Bu serginin bir diğer önemli kısmı da sergi sürecinin işbirliği içinde gerçekleştirilmesi. Küratörün düşüncesiyle sanatçının iş üretim sürecinin birlikte tasarlanması. Sergiyi gezerken ve ikili işleri incelerken sanatçıların ve küratörün diyaloglarını hayal etmek olası. Güncel üretimlere yaslanan sergilerde bu tarz küratöryal müdahaleleri görmek o kadar kolay değil.

Güncel sanata dair tartışmalarda büyük laflar hoşumuza gidiyor. Ancak daha önemli olan, sanat tarihinin derinlerinde yatan meseleler var. İntihal mi? Hal mi? sergisi o derinde yatan üretim meselelerini açtığı için önemli.

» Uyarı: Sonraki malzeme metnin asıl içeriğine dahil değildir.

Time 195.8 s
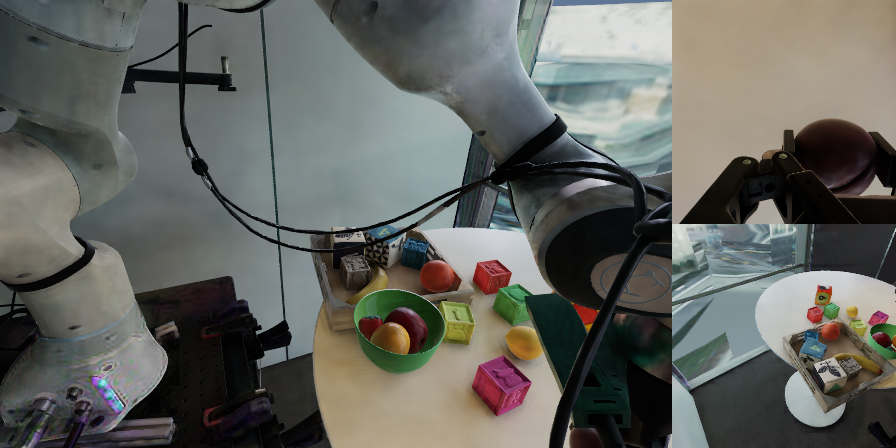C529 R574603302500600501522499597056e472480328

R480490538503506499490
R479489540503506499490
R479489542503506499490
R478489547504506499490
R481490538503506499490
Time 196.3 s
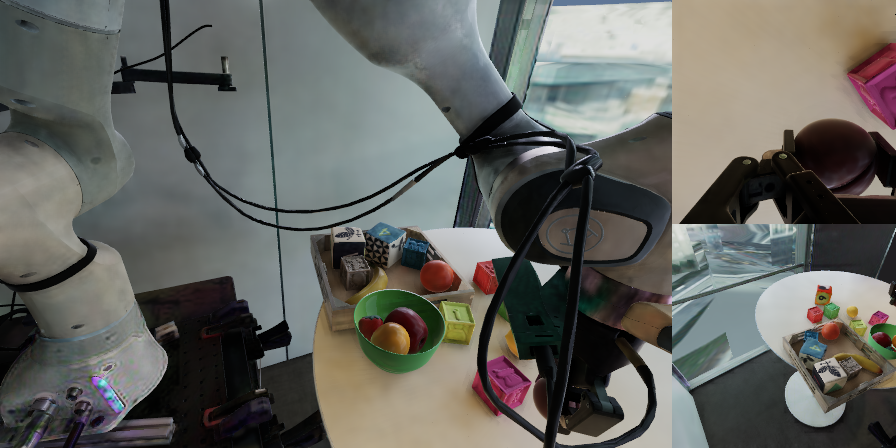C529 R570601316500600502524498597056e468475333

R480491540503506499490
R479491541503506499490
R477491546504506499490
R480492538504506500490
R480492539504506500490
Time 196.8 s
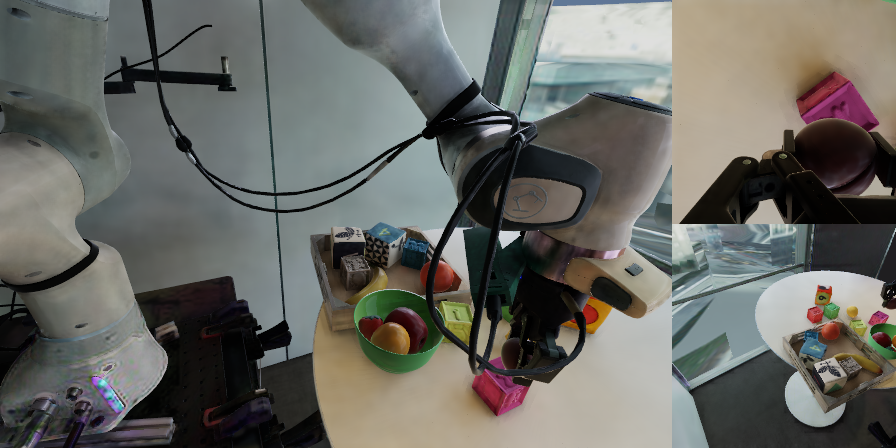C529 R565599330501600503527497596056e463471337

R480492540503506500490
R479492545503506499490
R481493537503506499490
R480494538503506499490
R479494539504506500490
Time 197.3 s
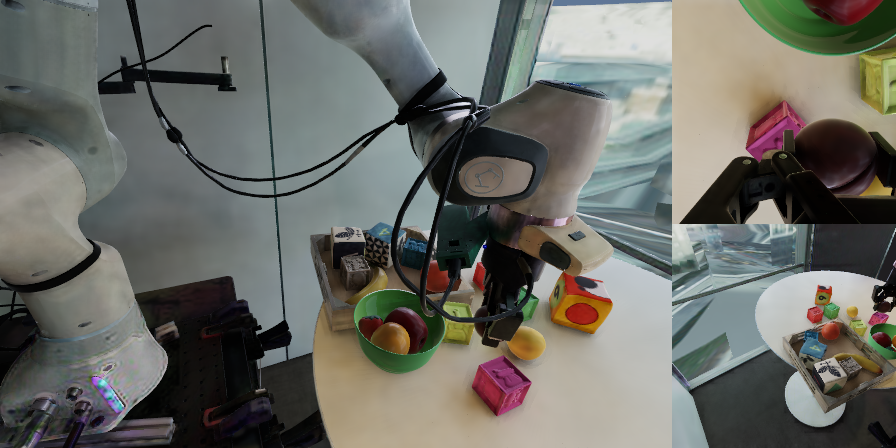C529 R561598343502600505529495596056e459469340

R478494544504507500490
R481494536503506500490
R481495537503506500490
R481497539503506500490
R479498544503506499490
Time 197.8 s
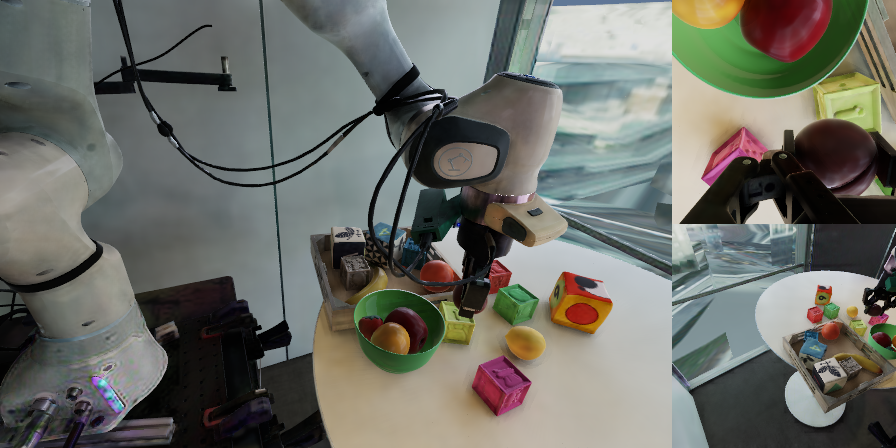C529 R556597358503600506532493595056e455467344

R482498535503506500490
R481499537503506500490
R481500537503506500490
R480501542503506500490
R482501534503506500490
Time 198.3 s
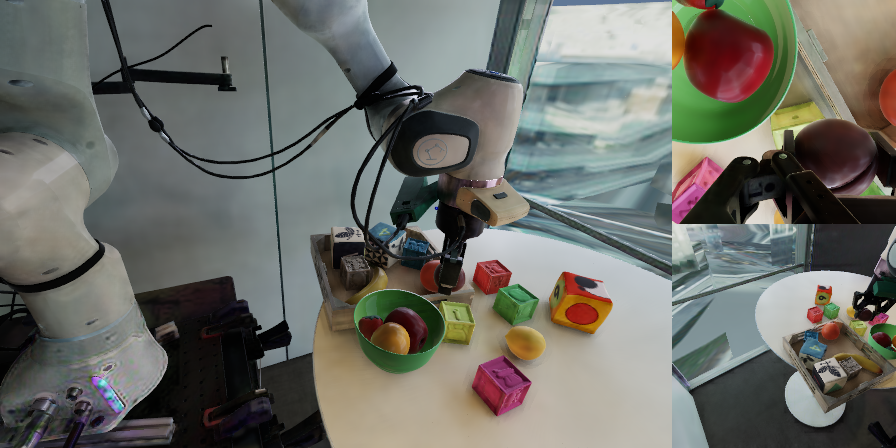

Son bir not da Yapı Kredi Kültür Sanat hakkında. YKY'nin sene başında yenilenerek açılan binası hızlıca doyurucu bir sergileme alanına dönüştü. Eski ziyaretçi kitlesinin de önemli bir kısmını hemen geri kazandı. Şu an mesela dört sergi aynı anda görülebiliyor. Ancak her sergi bu kadar alımlanıyor mu, izleyici tarafından yeterince ilgi görüyor mu ve sanat dünyası ilgi gösteriyor mu emin değilim. Evet, YKY yenilenme sürecinde oluşan boşluğu doldurdu, ancak halen sergilere yeterince dikkat çekebildi mi emin olamıyorum. Belki de sergiler üzerine yeniden çalışma yapılmalı.